Financial markets were thrown into turmoil last year by a swift rise in interest rates and recession fears, hitting businesses such as BlackRock (NYSE:BLK), which makes most of its money from fees on investment advisory and administration services.

But stocks and bonds rallied in the fourth quarter on expectations of a slowdown in global central banks' monetary tightening actions as inflation started to ease.

"2022 was a year of transition and a complex market environment for every one of our clients," Larry Fink, chairman and chief executive of BlackRock, said during a conference call.

"Inflation continues to be a top concern, despite recent cooling, ... global growth continues to slow," he said.

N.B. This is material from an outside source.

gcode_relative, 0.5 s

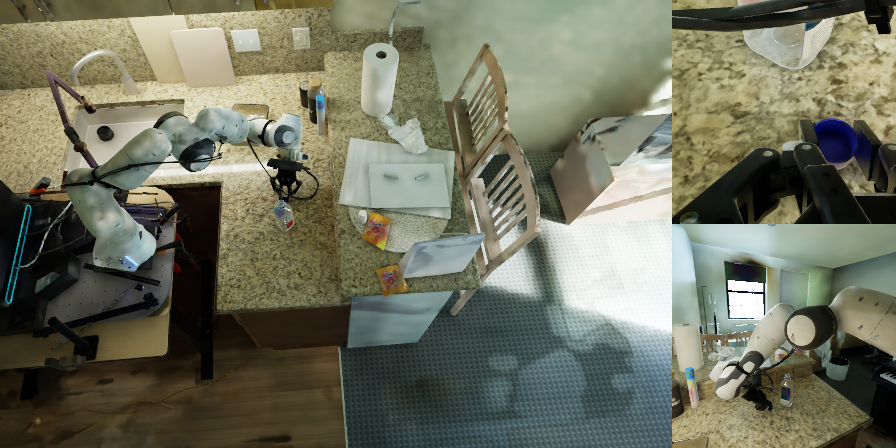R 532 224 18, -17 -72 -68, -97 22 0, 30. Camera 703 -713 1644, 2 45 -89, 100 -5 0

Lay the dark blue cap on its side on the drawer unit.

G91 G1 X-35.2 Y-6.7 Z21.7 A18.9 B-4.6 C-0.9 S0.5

The world's largest asset manager's adjusted earnings were $1.36 billion, or $8.93 per share, in the three months to Dec. 31, down from $1.65 billion, or $10.68 per share, a year earlier. Analysts on average had expected a profit of $8.11 per share, based on IBES data from Refinitiv.

Assets under management (AUM) stood at $8.59 trillion at the end of the fourth quarter, down from a little more than $10 trillion a year earlier but up from $7.96 trillion in the third quarter.

Full-year revenue declined by 8% "primarily driven by the impact of significantly lower markets and dollar appreciation on average AUM and lower performance fees", BlackRock said in a statement.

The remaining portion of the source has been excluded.